Reckon Ma Nature’s showed me who’s boss,
as she’ll do some time and again,
but she’s never caused me half of the loss
that politicians create with a pen.

*        *        *        *        *        *

* May 16, 2011 – I revisited the Kaweah Brodiaea to discover that they are no longer in bloom. The Elegans are just getting started.
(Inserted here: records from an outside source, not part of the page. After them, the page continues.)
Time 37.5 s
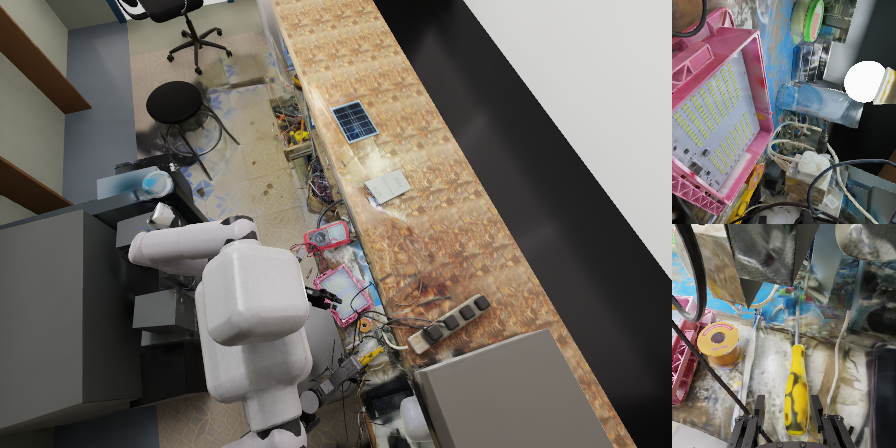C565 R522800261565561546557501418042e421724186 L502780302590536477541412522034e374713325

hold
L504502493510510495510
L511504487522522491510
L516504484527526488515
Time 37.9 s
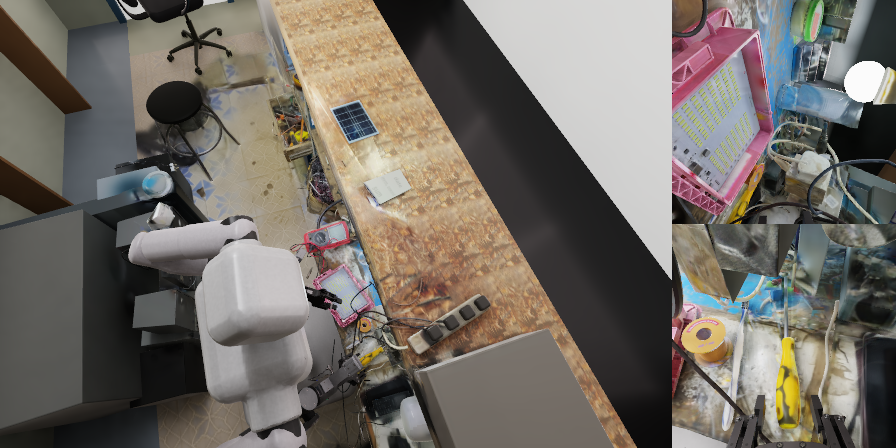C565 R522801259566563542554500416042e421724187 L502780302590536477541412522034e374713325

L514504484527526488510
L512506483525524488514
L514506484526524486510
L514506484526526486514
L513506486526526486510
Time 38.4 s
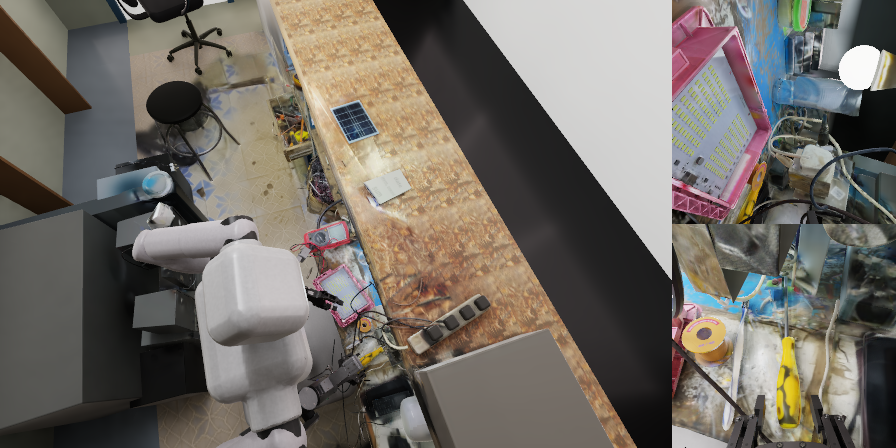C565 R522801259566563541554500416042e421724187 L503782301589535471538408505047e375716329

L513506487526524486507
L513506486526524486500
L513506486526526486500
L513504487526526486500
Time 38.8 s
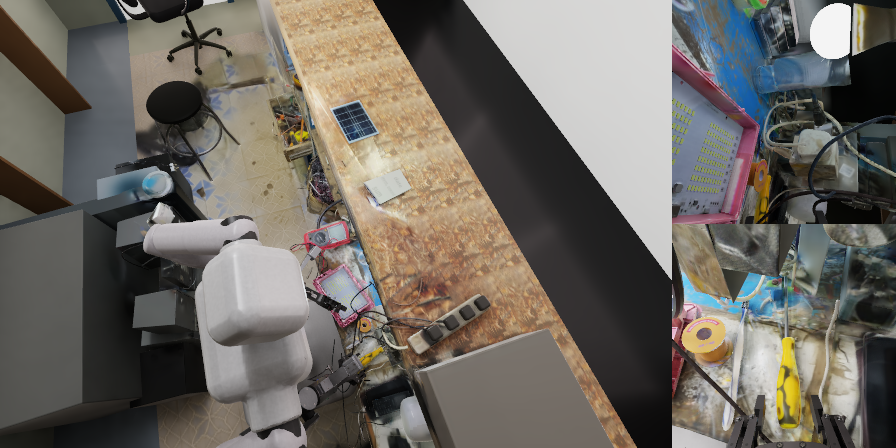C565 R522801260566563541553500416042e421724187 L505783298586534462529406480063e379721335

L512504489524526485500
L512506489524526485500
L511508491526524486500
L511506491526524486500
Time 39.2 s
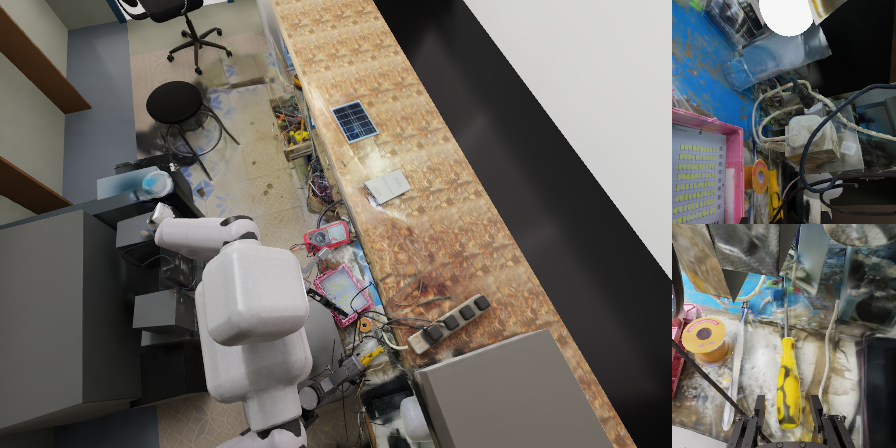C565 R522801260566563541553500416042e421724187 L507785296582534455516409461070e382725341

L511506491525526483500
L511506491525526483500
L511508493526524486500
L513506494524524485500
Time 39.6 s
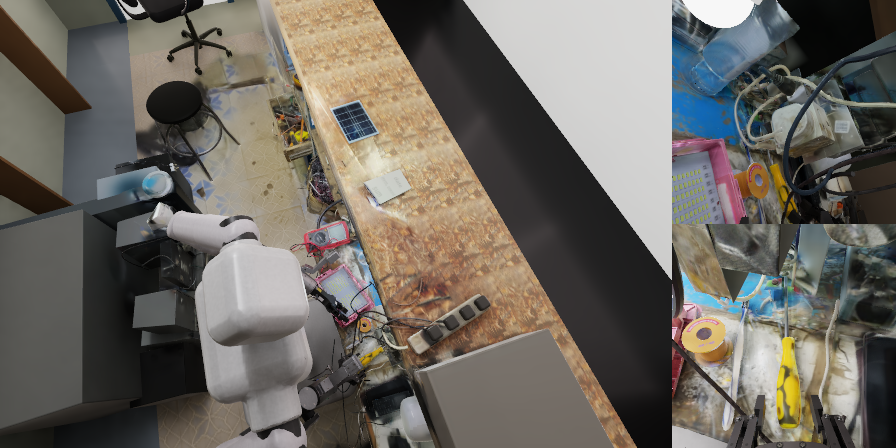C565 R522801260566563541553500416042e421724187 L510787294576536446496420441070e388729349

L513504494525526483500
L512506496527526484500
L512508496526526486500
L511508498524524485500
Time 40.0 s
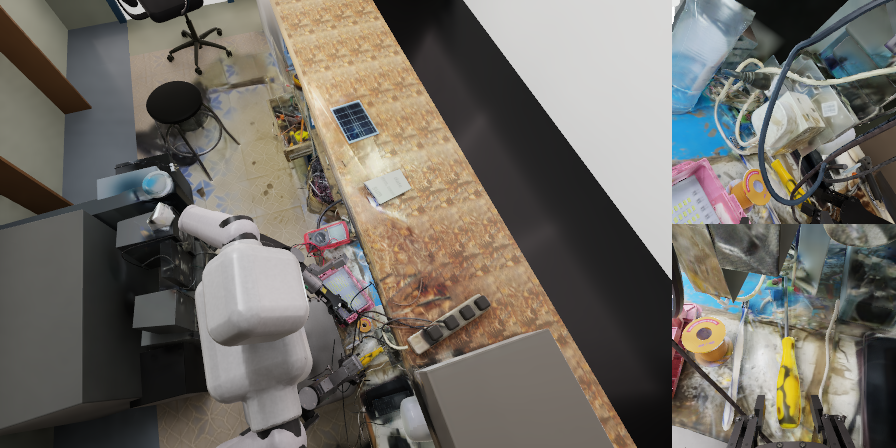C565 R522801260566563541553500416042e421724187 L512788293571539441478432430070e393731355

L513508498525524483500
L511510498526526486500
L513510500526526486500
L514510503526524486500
With less than 10 days of bloom, no wonder I had so much difficulty finding them.

GUILTY

We play a game we don’t like,
switch hats to become feedlot boys –
get afoot in the corral once the cows
are parted. Clang! Bang! steel
upon steel crowding flesh, fat calves
channeled head to tail as the chute
ratchets another neck for vaccine
guns, ID tags, fly control and
anything else – we see ourselves
as children, the first days jammed
in school, every muscle hard,
eyes wild – some hurt themselves
and we hate it, hate authority
and all the economic rules that say
we must to stay a horseback.

I look into the big pen, pause
to meet anxious faces of mothers
waiting for their first born
to leave the clatter of confinement,
gathered in the early cool before
breakfast, paired sides already pressed,
nurse warm milk. They are forgiving
and some forget quicker than others –
some more sensitive than we. But
we have acquiesced, become a cog
in a corporate machine, guilty
in our own eyes, in the eyes of all
the old cowboys who never packed
fencing pliers or a pipe wrench,
guilty in the eyes of those we feed.

…as if they knew something

OUT OF DOORS

                        Forgive the hymn, friend. Out of doors
                        it doesn’t count as praying.

                                     – Quinton Duval (“One Bright Morning”)

It may be hours before a word escapes
my mouth across the creek, through
half-a-dozen gates latched behind me

like pairs of quail disturbed for a moment –
over snake tracks and caravans of ants
beneath the inquisitive wing of a Red Tail.

Suddenly, I hear my voice come from
the outside in, a gravelly phrase added
to conclude the conversation in my head.

I have to laugh at my reply in the same voice
before one of us cuts it short – like making
ugly faces, it could be habit forming,

so addictive that I might forever stay
praying like crazy in the wilderness,
talking to cattle and animals, to twisted

trees, perfect springs, ever-seeping – all
who say lots of things these days, as if they
knew something – and someone’s got to listen.

THIS OLD FLESH

Canyons cut like wrinkles on outdoor hands,
each hiding worlds that overflow with life
adapting, feeding, breeding, pollinating seed

and egg in spring, like elongated cities
steaming where water ran. On the shady
cutbank, Purple Chinese Houses civilize

loose, steep soil left by the D-6 Cat, a dozen
years ago to grade a way up a north slope. Deluxe
accommodations, white and purple crowns shade

one another, competing for the business of bugs.
Pink petals of Mustang Clover stop and draw me
with varied accents towards dark centers, sentries

posted, five yellow pedestals puffed-full
of pollen – the open face of each goddess sprung
from a medusa head. The Brodiaea twines back

upon itself in space, defies the gravity of its mistakes –
this old, well-worn flesh breathes with originality,
wild with creativity, with no end of days in sight.